В открытые ворота города тянулись телеги с грузами. Мой провожатый наконец оглянулся и придержал гнедого. Со стены нас разглядывали двое. Тот, что помоложе, весело крикнул:

— Удачной поездки, Матис, — и, улыбаясь, подмигнул мне.

Мой стражник неуверенно на меня оглянулся, приятели захихикали, пихали друг друга локтями. И мне так захотелось наколдовать им почесун какой-нибудь или трясучку. Слабительное заклятие, знай я его, тоже подошло бы. Жаль, надо беречь силы.

К тому же… их можно понять, спасибо не слишком разборчивым ведьмам. Интересно, сколько раз придётся сказать «нет», чтобы все усвоили: лёгкой добычи не будет?

До гнедого Матиса оставалось полкорпуса, когда тот дал шенкелей и резво проскочил сквозь гулкий зев надвратной башни. Я припустила рыжего, и мы вырвались на простор дороги. От одной из телег пахнуло рыбой, мы мчались дальше, взметали клочья пыли.

Впереди, в голубоватой дымке, тракт поднимался на насыпь. Тракт, по которому я добралась сюда, — внутри всё сжалось. Но Матис свернул на просёлочную дорогу, и я выдохнула с облегчением.

Миновав каракулевые лоскуты клевера, мы поскакали между полотен пшеницы и ячменя…

Солнце начинало жечь. Прикрываясь рукой, я задумалась. После «прогулки» по тракту кожа должна была хоть немного загореть, но она осталась светлой, словно кто-то обмазал меня спящую смягчающим бальзамом. Саги?

Я же собиралась о нём не думать!

Ветер трепал мои волосы. А ведь утром они были слишком чистыми даже для промытых ливнем — уж не Саги ли их изловчился помыть, пока я лежала в беспамятстве, восстанавливая запас магии?
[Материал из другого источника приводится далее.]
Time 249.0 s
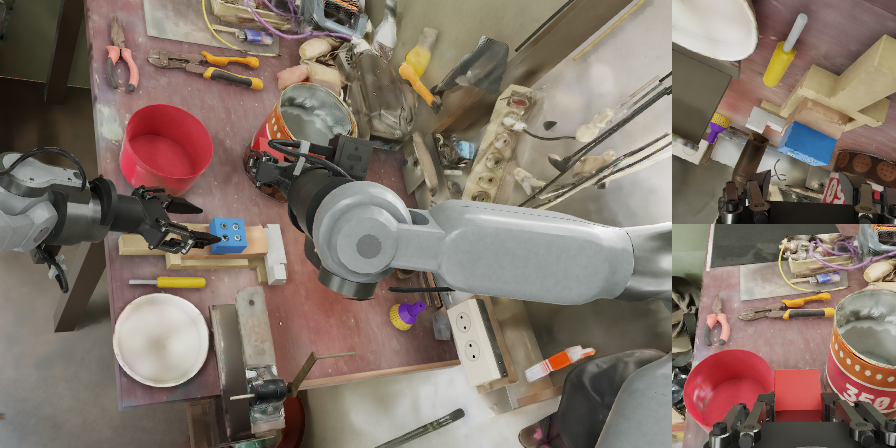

Кто-то собирался о нём не думать…

Но Саги меня раздел. Я лежала безвольная, а его руки с чёрными ногтями скользили по моей белой коже, стягивали с груди корсаж, сорочку, касались сосков… От этого слишком яркого образа внизу живота некстати потеплело, и вопрос о сексуальной функции заинтересовал с новой силой. Исключительно из любопытства: возбудился Саги, когда меня переодевал, или нет? Только из любопытства, никакого практического интереса.

И кого я обманываю?

Глупо не пользоваться подходящим для развлечений гомункулом, в этом даже женатые и замужние себе не отказывают, королевские особы тоже. И мне не зазорно об этом подумать. Чисто теоретически.
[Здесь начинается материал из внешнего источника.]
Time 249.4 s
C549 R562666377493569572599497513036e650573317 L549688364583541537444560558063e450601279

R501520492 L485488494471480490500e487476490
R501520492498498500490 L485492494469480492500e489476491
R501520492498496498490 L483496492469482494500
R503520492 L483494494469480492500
Правда, Саги такой… представить не могу, чтобы я пришла, приказала меня… а он бы послушно исполнил. Щёки у меня запылали, хотя представить не получалось.
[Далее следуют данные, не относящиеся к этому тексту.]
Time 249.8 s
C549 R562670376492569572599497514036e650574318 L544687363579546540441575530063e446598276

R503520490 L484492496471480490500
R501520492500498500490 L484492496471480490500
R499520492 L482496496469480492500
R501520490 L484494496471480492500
Да, Саги, о котором я собиралась не думать… Он научен перечить и попрекать владельца? Или он якобы невозможный гомункул со свободной волей? Или кто-то спрятался за маской гомункула? Но печати… неистребимые метки бесправия, вечное клеймо на лице, означающее, что хозяин вправе тебя уничтожить, да любой может тебя уничтожить и отделаться штрафом, знак пожизненного подчинения, знак, что ты безмолвная собственность. Какой идиот согласится на такое? Ради чего? Ведь можно купить поддельные документы и стать другим человеком. Человеком. Пусть простолюдином, но человеком…

Задумавшись, я не уловила изменение магического фона. Не заметила и нездоровой жухлости травы. Из задумчивости меня вывел оклик Матиса:

— Почти на месте, гнездо за этим холмом, — он указывал на возвышение с тёмными силуэтами трёх каштанов в стороне от дороги.